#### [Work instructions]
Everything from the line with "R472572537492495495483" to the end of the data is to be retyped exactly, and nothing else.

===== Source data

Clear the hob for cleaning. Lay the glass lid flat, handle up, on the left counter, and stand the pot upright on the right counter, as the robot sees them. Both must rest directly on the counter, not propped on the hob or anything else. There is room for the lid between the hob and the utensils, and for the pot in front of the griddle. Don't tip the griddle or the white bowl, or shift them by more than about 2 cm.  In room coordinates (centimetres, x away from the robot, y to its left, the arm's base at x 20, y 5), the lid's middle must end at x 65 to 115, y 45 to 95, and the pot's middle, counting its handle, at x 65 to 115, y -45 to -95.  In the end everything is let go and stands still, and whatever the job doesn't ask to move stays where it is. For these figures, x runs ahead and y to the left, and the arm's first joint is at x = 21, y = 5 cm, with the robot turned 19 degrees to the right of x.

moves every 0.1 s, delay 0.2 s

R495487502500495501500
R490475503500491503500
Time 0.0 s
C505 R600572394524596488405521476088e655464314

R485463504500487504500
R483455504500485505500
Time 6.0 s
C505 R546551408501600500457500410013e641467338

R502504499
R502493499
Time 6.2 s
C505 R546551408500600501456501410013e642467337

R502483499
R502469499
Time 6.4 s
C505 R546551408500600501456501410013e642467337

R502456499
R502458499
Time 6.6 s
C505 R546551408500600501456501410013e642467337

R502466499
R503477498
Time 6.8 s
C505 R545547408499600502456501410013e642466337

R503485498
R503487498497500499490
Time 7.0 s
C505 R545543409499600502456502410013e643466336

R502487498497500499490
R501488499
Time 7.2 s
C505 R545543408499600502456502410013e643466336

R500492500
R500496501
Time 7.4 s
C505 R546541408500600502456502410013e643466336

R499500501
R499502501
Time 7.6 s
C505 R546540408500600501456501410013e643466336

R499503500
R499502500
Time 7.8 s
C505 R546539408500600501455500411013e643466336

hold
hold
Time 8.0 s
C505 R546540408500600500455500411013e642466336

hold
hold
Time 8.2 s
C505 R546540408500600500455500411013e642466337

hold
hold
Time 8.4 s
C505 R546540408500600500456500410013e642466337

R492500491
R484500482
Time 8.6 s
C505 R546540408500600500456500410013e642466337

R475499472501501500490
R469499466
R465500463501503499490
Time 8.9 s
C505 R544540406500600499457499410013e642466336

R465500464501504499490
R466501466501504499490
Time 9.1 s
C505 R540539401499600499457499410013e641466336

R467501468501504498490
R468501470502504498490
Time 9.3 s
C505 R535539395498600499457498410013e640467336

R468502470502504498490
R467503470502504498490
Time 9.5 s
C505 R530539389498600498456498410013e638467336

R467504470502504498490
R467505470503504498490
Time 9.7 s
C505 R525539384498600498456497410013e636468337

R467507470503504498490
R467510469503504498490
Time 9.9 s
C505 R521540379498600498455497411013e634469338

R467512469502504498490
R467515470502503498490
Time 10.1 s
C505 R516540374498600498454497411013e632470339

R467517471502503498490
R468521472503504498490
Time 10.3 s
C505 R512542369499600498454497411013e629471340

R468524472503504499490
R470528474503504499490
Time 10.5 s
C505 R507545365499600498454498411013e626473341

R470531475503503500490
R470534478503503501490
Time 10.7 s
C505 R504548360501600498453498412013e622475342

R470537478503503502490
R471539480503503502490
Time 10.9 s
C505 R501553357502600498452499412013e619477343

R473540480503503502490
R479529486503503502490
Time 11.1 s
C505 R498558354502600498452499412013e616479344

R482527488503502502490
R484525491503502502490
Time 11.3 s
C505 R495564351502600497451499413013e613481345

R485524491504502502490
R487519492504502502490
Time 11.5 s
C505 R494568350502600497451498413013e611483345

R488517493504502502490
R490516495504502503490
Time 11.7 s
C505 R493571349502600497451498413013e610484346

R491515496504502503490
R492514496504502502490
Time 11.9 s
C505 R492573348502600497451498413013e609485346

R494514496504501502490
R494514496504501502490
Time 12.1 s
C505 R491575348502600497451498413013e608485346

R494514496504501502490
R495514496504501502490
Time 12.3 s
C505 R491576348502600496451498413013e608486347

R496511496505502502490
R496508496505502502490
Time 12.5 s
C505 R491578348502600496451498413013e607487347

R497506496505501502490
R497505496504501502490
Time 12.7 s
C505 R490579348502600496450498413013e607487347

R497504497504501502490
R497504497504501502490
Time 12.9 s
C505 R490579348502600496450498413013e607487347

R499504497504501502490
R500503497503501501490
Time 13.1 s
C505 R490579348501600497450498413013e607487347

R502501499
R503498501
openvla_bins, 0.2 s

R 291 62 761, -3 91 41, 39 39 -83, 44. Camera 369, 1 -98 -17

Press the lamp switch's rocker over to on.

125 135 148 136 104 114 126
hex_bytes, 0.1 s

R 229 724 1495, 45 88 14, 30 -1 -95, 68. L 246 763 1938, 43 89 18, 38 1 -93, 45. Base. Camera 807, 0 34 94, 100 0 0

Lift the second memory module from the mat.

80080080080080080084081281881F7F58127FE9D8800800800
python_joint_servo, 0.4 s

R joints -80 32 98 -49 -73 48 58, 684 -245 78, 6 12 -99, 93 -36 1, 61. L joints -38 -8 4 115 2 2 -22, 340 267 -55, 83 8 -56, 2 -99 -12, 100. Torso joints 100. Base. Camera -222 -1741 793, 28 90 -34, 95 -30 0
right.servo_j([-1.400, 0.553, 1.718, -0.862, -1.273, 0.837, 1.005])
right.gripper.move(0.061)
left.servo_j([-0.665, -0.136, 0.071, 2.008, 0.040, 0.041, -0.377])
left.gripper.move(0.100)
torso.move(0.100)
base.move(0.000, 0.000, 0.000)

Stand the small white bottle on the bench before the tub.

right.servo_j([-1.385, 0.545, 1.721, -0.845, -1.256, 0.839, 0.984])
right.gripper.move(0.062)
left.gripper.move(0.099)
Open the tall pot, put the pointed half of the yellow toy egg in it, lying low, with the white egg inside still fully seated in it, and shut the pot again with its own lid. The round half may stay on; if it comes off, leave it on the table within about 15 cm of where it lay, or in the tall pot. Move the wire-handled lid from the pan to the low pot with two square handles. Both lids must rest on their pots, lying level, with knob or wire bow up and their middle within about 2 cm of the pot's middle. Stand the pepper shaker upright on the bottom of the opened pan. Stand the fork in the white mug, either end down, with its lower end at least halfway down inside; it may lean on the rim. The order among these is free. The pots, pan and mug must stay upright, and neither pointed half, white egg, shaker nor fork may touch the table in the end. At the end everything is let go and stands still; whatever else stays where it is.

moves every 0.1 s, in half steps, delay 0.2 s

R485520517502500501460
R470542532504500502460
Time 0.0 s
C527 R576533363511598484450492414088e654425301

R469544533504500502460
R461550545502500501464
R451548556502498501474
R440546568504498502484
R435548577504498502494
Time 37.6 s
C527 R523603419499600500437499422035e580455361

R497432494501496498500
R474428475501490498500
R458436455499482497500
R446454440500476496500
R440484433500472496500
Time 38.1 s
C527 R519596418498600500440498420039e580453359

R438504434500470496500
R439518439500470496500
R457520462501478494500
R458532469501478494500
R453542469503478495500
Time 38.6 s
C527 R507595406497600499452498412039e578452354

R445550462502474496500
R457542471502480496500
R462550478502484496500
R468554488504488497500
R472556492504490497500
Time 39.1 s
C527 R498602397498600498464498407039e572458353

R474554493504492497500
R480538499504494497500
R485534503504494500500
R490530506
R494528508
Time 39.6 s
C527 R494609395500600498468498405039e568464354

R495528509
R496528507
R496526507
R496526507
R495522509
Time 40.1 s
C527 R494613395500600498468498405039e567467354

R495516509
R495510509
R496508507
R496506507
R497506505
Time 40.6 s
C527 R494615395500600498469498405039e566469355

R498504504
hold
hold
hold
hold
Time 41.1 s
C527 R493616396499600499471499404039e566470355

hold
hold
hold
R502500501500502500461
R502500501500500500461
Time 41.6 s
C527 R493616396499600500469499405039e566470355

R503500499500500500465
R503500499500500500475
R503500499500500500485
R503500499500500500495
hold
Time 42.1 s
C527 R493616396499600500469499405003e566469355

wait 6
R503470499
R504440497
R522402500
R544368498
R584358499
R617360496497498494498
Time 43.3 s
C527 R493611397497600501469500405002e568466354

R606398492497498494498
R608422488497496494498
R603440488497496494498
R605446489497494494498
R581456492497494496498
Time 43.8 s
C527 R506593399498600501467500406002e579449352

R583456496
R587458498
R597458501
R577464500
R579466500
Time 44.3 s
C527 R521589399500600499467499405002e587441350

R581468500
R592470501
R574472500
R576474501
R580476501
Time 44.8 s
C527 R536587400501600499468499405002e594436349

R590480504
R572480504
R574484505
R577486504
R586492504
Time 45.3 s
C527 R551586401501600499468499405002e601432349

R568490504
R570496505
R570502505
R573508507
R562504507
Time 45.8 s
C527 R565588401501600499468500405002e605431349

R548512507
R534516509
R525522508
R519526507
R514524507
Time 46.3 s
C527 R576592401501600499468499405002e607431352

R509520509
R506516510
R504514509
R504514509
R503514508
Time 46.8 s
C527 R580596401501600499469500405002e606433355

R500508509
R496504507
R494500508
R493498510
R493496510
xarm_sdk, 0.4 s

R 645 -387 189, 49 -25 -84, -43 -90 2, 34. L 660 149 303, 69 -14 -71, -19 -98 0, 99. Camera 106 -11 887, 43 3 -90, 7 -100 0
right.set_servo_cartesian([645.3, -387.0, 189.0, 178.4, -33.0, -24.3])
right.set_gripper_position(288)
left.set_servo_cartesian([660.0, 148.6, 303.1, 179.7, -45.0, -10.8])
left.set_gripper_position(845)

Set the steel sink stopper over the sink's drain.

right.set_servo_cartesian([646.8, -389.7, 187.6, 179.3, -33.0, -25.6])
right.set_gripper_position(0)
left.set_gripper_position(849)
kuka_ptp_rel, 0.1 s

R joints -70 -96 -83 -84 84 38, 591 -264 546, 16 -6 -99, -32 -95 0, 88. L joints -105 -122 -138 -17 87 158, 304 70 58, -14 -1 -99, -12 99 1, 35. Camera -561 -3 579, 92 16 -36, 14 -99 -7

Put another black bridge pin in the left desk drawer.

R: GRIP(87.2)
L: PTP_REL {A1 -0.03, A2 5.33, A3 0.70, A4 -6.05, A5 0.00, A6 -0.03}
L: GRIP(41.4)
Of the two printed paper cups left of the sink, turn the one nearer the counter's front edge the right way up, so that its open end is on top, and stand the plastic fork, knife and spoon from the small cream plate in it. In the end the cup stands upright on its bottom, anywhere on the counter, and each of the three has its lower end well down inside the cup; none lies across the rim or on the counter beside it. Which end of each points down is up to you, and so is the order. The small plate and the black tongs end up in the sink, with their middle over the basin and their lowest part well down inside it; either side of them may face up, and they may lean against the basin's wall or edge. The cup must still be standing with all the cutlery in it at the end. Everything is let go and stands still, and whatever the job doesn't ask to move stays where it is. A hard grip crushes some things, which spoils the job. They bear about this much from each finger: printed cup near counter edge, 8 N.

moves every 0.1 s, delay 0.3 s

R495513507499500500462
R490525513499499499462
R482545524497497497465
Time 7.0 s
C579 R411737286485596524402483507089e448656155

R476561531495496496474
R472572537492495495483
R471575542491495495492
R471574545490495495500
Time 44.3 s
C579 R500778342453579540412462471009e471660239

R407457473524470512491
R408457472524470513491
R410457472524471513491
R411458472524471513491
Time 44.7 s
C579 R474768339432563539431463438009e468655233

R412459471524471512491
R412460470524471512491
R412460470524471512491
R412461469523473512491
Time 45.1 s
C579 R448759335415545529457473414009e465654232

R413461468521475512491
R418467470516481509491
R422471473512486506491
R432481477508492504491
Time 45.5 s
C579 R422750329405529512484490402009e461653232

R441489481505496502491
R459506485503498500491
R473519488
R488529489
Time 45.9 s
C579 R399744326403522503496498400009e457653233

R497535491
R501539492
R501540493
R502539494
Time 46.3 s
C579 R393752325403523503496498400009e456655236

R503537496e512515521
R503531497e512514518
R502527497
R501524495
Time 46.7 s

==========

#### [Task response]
R472572537492495495483
R471575542491495495492
R471574545490495495500
Time 44.3 s
C579 R500778342453579540412462471009e471660239

R407457473524470512491
R408457472524470513491
R410457472524471513491
R411458472524471513491
Time 44.7 s
C579 R474768339432563539431463438009e468655233

R412459471524471512491
R412460470524471512491
R412460470524471512491
R412461469523473512491
Time 45.1 s
C579 R448759335415545529457473414009e465654232

R413461468521475512491
R418467470516481509491
R422471473512486506491
R432481477508492504491
Time 45.5 s
C579 R422750329405529512484490402009e461653232

R441489481505496502491
R459506485503498500491
R473519488
R488529489
Time 45.9 s
C579 R399744326403522503496498400009e457653233

R497535491
R501539492
R501540493
R502539494
Time 46.3 s
C579 R393752325403523503496498400009e456655236

R503537496e512515521
R503531497e512514518
R502527497
R501524495
Time 46.7 s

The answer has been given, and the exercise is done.